If you don't want to remove introductory text, you can alternatively create a Named Range that contains just the data. When opening Excel workbooks in Tableau, you can connect to an entire sheet or a named range within a sheet.
In Excel:
Step 1
Select the data.
Step 2
On the Formulas tab, in the Defined Names section, select Define Name.
Step 3
In the New Name dialog box, in the Name text box, Excel offers a name based on the content of the top left cell of the selected data range. Keep this name.
Step 4
In the Scope list, select Sheet1.
Step 5
When finished, click OK.
In Tableau:
Your named range is offered as a table when you connect to the Excel workbook.

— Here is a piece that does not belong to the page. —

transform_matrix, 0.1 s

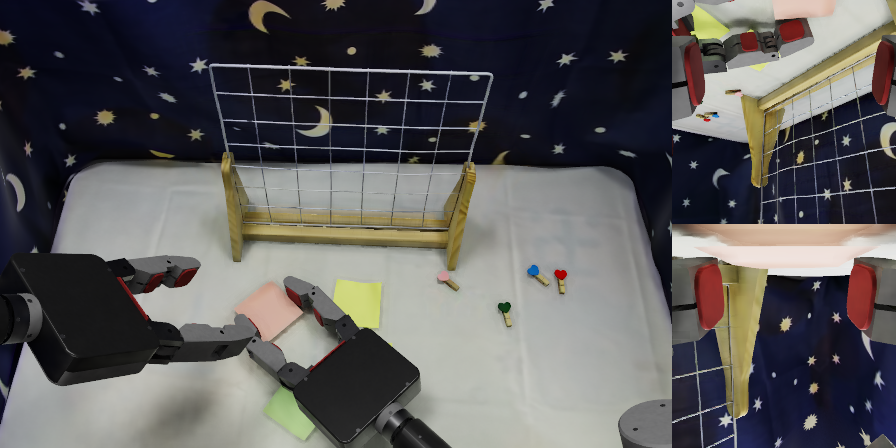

Make sure each row contains only one piece of data
This example shows an Excel table that lists students and their grades in three subjects. In a crosstab layout, you have a column for each subject. In this table, each row contains three pieces of data: the student's grade in Math, grade in English, and grade in Science.
ID | Gender | School | Math | English | Science |
1 | M | West | 90 | 80 | 70 |
2 | F | South | 50 | 50 | 50 |
3 | M | Central | 90 | 80 | 90 |
4 | M | Central | 50 | 80 | 80 |
5 | M | West | 100 | 90 | 100 |
6 | F | West | 80 | 80 | 60 |
7 | F | South | 50 | 80 | 100 |
8 | F | Central | 80 | 50 | 100 |
9 | M | South | 70 | 80 | 80 |
Replace the columns Math, English, and Science with a single column: Subject. Now the table contains three rows for each student, but each row contains only one grade.
ID | Gender | School | Subject | Score |
1 | M | West | Math | 90 |
1 | M | West | English | 80 |
1 | M | West | Science | 70 |
2 | F | South | Math | 50 |
2 | F | South | English | 50 |
2 | F | South | Science | 50 |
3 | M | Central | Math | 90 |
3 | M | Central | English | 80 |
3 | M | Central | Science | 90 |
4 | M | Central | Math | 50 |
4 | M | Central | English | 80 |
4 | M | Central | Science | 80 |
5 | M | West | Math | 100 |
5 | M | West | English | 90 |
5 | M | West | Science | 100 |
6 | F | West | Math | 80 |
6 | F | West | English | 80 |
6 | F | West | Science | 60 |
7 | F | South | Math | 50 |
7 | F | South | English | 80 |
7 | F | South | Science | 100 |
8 | F | Central | Math | 80 |
8 | F | Central | English | 50 |
8 | F | Central | Science | 100 |
9 | M | South | Math | 70 |
9 | M | South | English | 80 |
9 | M | South | Science | 80 |
Limit headers to a single row
Not only should the first row contain your field headers, but also this should be the only row of headers. If you have headers that include some type of "categorical" breakdown above them, create a new column that contains the category.
In this example, East is removed as a categorical header, and a new column, Region, is added to the table.
Fill blank cells
If you have created a new column for categories, make sure to fill the blank cells so that the information is repeated for each row of data, not just the first occurrence. While this seems redundant, it is important that each record (or row) has data across all the columns.
Clean up aggregated and descriptive data
Make sure to remove the rows that do not contain raw data records. For example, an Excel report may have rows that contain descriptive information and Grand Totals rows. You can easily add totals in Tableau and do not need to calculate them in your data source.
Delete blank rows and duplicate headers
Remove any blank rows and rows that contain duplicate headers.
Add missing headers
If any column does not have a title, make sure to add one. Be descriptive when writing your column headers.
Reshape the entire structure of your Excel data using Tableau's Excel Reshaper Plug-in
Even if you have followed all the suggestions shown above, you may still have data in a format that is not ideal for Tableau, purely from an analytic perspective. For example, you may still have a column for each month of business data, which Tableau interprets as separate columns, making month-to-month comparisons difficult.
You can use the Tableau plug-in for Excel to reshape your data. You still need to follow any/all of the steps in this article. Download the plug-in from the Installing the Tableau Add-in for Reshaping Data in Excel knowledge base article.